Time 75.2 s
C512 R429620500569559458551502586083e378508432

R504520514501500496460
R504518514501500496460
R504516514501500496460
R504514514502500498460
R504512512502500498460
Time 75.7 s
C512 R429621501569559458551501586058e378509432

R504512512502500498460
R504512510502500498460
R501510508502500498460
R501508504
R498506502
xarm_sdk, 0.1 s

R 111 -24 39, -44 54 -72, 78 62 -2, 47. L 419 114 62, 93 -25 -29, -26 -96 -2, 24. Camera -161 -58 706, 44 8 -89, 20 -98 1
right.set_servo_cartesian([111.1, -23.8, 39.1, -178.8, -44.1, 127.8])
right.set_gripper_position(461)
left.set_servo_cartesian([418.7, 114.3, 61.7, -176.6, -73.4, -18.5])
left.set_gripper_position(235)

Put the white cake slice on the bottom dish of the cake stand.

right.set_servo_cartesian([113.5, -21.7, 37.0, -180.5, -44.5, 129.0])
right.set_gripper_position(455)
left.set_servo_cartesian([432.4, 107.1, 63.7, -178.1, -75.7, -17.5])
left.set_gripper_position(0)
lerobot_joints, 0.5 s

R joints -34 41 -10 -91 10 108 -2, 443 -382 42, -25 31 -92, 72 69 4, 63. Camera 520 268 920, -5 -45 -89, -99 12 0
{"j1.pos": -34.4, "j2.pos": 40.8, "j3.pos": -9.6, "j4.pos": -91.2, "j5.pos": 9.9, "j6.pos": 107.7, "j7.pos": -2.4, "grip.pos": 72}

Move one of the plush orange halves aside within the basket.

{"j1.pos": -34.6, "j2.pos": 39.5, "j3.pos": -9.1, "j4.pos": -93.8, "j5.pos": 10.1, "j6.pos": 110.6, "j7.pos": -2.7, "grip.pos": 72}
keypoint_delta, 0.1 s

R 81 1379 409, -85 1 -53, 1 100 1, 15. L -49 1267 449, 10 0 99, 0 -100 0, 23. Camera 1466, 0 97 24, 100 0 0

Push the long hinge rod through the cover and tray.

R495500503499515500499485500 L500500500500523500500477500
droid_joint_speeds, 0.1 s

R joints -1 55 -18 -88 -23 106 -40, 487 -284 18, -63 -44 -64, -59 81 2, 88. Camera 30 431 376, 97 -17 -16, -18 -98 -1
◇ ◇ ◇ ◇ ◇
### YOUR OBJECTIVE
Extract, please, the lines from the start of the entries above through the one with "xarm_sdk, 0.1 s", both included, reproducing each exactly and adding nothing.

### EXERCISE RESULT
Time 75.2 s
C512 R429620500569559458551502586083e378508432

R504520514501500496460
R504518514501500496460
R504516514501500496460
R504514514502500498460
R504512512502500498460
Time 75.7 s
C512 R429621501569559458551501586058e378509432

R504512512502500498460
R504512510502500498460
R501510508502500498460
R501508504
R498506502
xarm_sdk, 0.1 s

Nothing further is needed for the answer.